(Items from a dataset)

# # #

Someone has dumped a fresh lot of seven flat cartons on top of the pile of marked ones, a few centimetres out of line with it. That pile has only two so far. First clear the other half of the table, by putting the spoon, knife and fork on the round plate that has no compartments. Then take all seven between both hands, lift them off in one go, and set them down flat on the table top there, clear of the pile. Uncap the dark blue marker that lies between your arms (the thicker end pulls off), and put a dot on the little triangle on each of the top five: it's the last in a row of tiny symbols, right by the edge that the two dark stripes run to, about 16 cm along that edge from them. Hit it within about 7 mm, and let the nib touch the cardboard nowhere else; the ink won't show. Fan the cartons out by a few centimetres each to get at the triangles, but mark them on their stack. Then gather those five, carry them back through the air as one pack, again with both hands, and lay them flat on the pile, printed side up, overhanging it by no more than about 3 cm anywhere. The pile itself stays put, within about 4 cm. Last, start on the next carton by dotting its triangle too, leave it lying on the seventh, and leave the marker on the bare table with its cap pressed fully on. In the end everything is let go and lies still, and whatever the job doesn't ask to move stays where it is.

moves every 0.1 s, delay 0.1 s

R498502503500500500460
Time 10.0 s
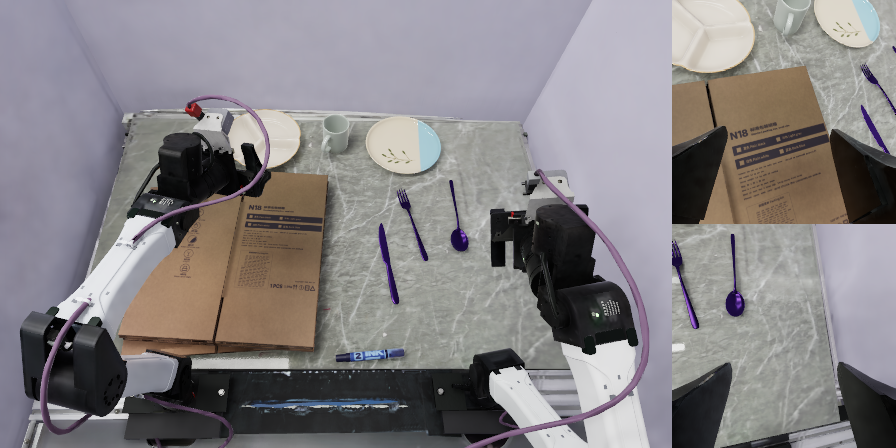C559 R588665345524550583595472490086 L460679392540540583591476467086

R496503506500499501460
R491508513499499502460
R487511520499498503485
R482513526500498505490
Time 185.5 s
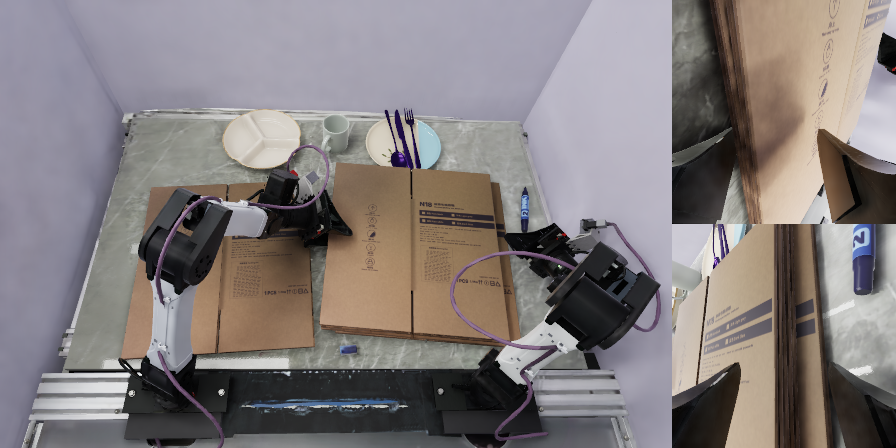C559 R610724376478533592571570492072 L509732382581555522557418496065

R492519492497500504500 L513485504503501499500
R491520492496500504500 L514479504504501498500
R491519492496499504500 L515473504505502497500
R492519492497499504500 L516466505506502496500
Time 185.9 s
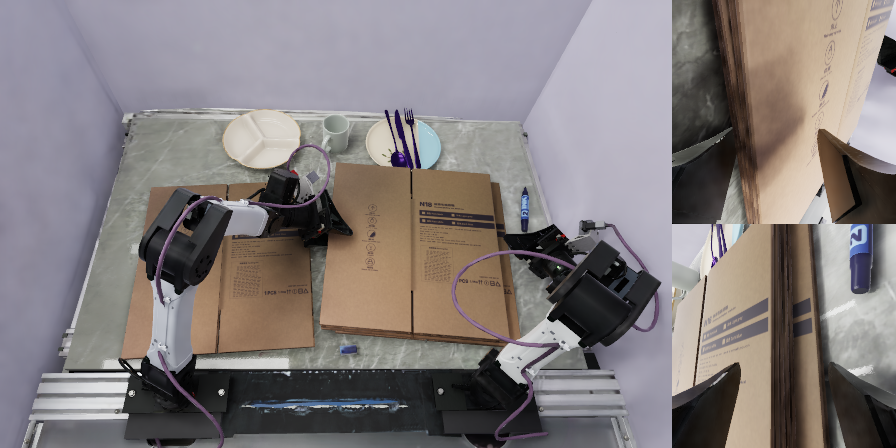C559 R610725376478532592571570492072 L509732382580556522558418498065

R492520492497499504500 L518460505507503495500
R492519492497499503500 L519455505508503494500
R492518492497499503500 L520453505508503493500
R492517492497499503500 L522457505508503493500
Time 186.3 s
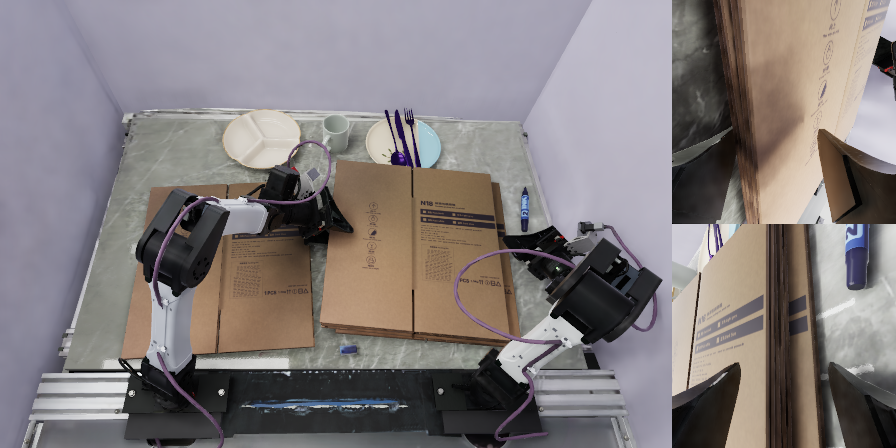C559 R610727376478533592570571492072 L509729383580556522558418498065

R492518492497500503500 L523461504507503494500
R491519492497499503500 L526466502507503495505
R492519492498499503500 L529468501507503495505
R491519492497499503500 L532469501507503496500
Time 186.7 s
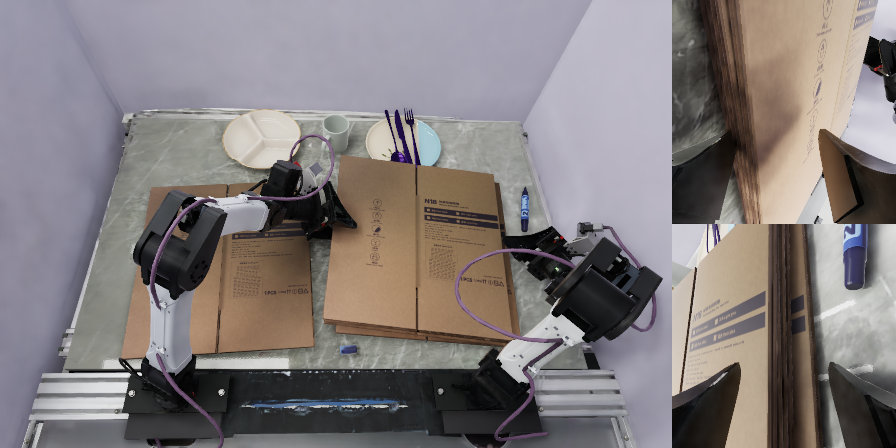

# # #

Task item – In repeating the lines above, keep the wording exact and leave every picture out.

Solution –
Someone has dumped a fresh lot of seven flat cartons on top of the pile of marked ones, a few centimetres out of line with it. That pile has only two so far. First clear the other half of the table, by putting the spoon, knife and fork on the round plate that has no compartments. Then take all seven between both hands, lift them off in one go, and set them down flat on the table top there, clear of the pile. Uncap the dark blue marker that lies between your arms (the thicker end pulls off), and put a dot on the little triangle on each of the top five: it's the last in a row of tiny symbols, right by the edge that the two dark stripes run to, about 16 cm along that edge from them. Hit it within about 7 mm, and let the nib touch the cardboard nowhere else; the ink won't show. Fan the cartons out by a few centimetres each to get at the triangles, but mark them on their stack. Then gather those five, carry them back through the air as one pack, again with both hands, and lay them flat on the pile, printed side up, overhanging it by no more than about 3 cm anywhere. The pile itself stays put, within about 4 cm. Last, start on the next carton by dotting its triangle too, leave it lying on the seventh, and leave the marker on the bare table with its cap pressed fully on. In the end everything is let go and lies still, and whatever the job doesn't ask to move stays where it is.

moves every 0.1 s, delay 0.1 s

R498502503500500500460
Time 10.0 s
C559 R588665345524550583595472490086 L460679392540540583591476467086

R496503506500499501460
R491508513499499502460
R487511520499498503485
R482513526500498505490
Time 185.5 s
C559 R610724376478533592571570492072 L509732382581555522557418496065

R492519492497500504500 L513485504503501499500
R491520492496500504500 L514479504504501498500
R491519492496499504500 L515473504505502497500
R492519492497499504500 L516466505506502496500
Time 185.9 s
C559 R610725376478532592571570492072 L509732382580556522558418498065

R492520492497499504500 L518460505507503495500
R492519492497499503500 L519455505508503494500
R492518492497499503500 L520453505508503493500
R492517492497499503500 L522457505508503493500
Time 186.3 s
C559 R610727376478533592570571492072 L509729383580556522558418498065

R492518492497500503500 L523461504507503494500
R491519492497499503500 L526466502507503495505
R492519492498499503500 L529468501507503495505
R491519492497499503500 L532469501507503496500
Time 186.7 s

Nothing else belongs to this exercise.